Mi suegra me empujó escaleras abajo estando yo embarazada de nueve meses. Creyó que podía borrar a mi bebé y reemplazarme por una esposa rica… pero nunca imaginó quién era realmente su propio hijo.
Mi sangre.
—También… —Lupita bajó la voz—. Había cámaras en la casa, ¿verdad? Porque cuando la policía preguntó, la señora dijo que no servían desde hace meses.
Cámaras.
Recordé a Diego instalando discretamente unos sensores nuevos en el pasillo, semanas antes. Me dijo que eran por seguridad, porque el personal entraba y salía demasiado. Doña Rebeca se burló de él: “Ni para eso sirves, pareces velador.”
Pero Diego no era torpe. Diego guardaba silencios como quien guarda llaves.
Más tarde, escuché voces afuera. La de mi suegra. La de un hombre que no conocía. Y la de Valeria, suave, casi divertida.

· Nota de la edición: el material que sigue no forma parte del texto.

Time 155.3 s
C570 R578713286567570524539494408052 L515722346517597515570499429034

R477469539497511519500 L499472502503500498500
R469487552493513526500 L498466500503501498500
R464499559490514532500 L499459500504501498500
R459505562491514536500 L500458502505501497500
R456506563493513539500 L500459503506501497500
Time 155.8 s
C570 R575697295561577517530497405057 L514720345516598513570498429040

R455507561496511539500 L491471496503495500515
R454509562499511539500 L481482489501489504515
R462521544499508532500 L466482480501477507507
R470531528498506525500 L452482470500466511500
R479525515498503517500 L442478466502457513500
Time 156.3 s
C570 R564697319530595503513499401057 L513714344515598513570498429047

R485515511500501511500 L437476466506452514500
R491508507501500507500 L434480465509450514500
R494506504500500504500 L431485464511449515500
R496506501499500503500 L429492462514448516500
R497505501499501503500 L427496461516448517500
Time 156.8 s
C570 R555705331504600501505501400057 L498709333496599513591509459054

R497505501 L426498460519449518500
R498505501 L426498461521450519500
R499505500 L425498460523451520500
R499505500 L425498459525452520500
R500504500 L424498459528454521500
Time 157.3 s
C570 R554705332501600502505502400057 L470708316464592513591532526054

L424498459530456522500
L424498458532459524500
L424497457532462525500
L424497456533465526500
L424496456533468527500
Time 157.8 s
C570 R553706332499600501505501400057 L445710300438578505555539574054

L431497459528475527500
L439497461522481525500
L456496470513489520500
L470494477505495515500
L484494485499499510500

—¿Y si el niño vive? —preguntó ella.
Doña Rebeca respondió sin titubear:
—Entonces tendremos que asegurarnos de que Mariana no firme nada.
Firma.
Me quedé helada.
¿Nada de qué?
Lupita entró minutos después con una carpeta médica, pero entre las hojas había una copia borrosa de un documento que alguien había intentado retirar de mi expediente: una autorización para trasladarme a otra clínica, firmada supuestamente por mí.
Solo que la firma no era mía.
Y al pie, como contacto responsable, aparecía el nombre que me quitó el último resto de sueño:
Valeria Ibarra.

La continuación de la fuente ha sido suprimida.